Headlines make a difference, as headlines can skew the viewpoint of the reader before the facts are even read in the article. That is, if the article is even read. Many folks, of course, just skim.
And so it is with KCRA in Sacramento, CA.
The headline reads:
14-year-old Little Leaguer sued by coach for celebrating win
The problem? That isn’t really why anyone was sued. An actual reading of the article reveals that the defendant, a 14-year-old, threw off his helmet as he raced home with a winning run. But the helmet hit the coach and caused a torn Achilles tendon.
The kid, in other words, wasn’t sued because for celebrating, but for causing an injury to his coach.
As per the article’s actual text:
In legal papers filed in court, the teen’s former coach, Alan Beck, contends the boy “carelessly threw a helmet, striking Plaintiff’s Achilles tendon and tearing it.”
Whether the underlying facts support the suit or not, I have no way of knowing. All we have now is a legal pleading and a short news story.
Will it be tossed out on assumption of risk grounds? Perhaps. Throwing helmets isn’t exactly part of the game, but as you can see from the graphic above of Brett Lawrie throwing his helmet in 2013, it does happen on occasion.
But one thing is clear. The headline writer didn’t accurately tell you what the story was about.
Does this matter? You bet. Because headlines like this help to shape public opinion, and that public opinion affects how potential jurors will feel about cases before a trial even starts.
(hat tip, Conrad Saam)
Update (1/16/14): CNN now has the story, with interviews with the parents of the kid being sued, bemoaning the suit, and the coach who brought the suit discussing his Achilles injury from a 6-foot tall, 180 pound kid, and the lack of apology.

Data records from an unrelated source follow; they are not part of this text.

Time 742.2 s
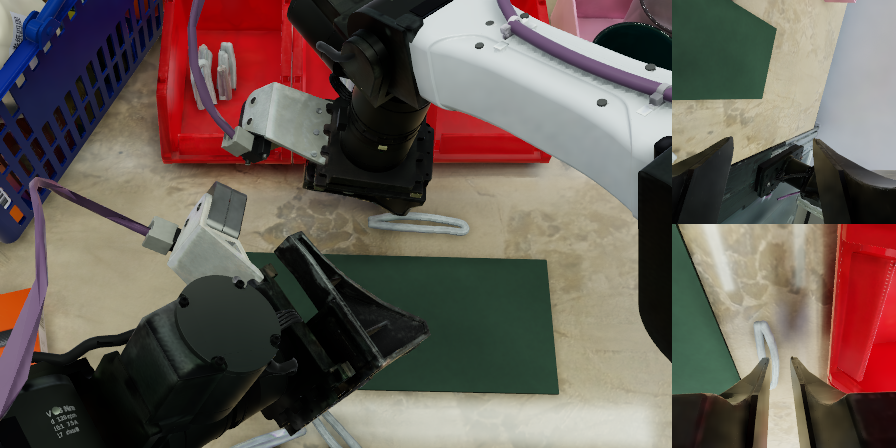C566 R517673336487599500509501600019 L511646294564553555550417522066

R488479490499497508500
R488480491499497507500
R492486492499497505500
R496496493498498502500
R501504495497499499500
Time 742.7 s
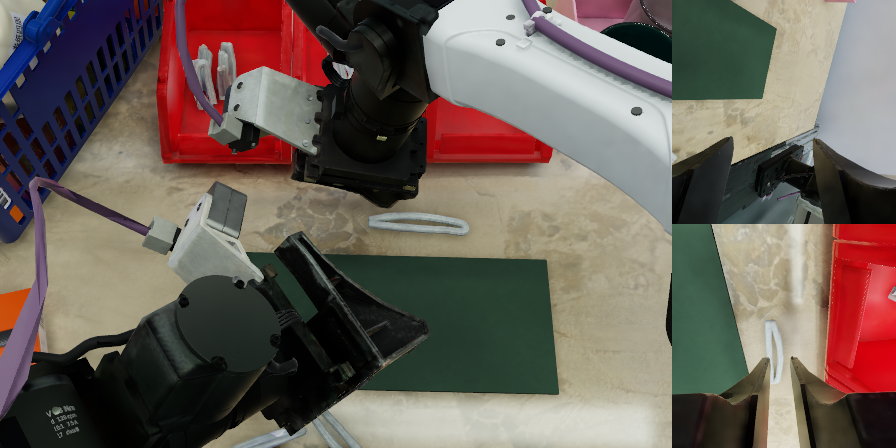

CNN harps on the amount sued for: $500,000. And that makes this a good time to remember that ad damnum clauses such as this are a very bad idea. They have, thankfully, been outlawed in New York.
The coach that sued says “it’s not about the money,” but the fact that there is a number in the complaint for the media to focus on takes that issue out of his hands.
While I don’t know if this suit will survive due to assumption of risk issues — and if California law is the same as New York law I think it will get tossed — it’s clear that the CNN focus is on money instead of safety. I wrote about that recently when Red Bull was sued for $85M — where I noted that it was a very poor move to put a number in the complaint, not only because it isn’t allowed but because it shifted the focus away from product safety.
Such clauses are not permitted in complaints in California. However, the plaintiff may have served a statement of damages with the complaint containing the amounts.
Such clauses are not permitted in complaints in California. However, the plaintiff may have served a statement of damages with the complaint containing the amounts.
Why would anyone voluntarily do something like that? There is nothing to gain and everything to lose.
In California you can’t take a defendant’s default if you haven’t served a statement of damages. Some attorneys will serve one with the complaint if they think the defendant may fail to respond.
In California you can’t take a defendant’s default if you haven’t served a statement of damages. Some attorneys will serve one with the complaint if they think the defendant may fail to respond.
Lousy excuse. All a lawyer has to do is diary the matter for 30 days after service (Or whatever the applicable time period is), and if there is no answer, then start the proceedings for a default.
My view is that you never give a demand for damages unless forced to do so. And if any member of the press should call to inquire, you tell them you want what the jury believes to be fair and reasonable. Nothing more and nothing less.
I agree. I think there was some kind of practice tip or advice suggesting it circulating years ago, as we saw a lot of them. In the past 10-15 years I’ve only seen it a few times.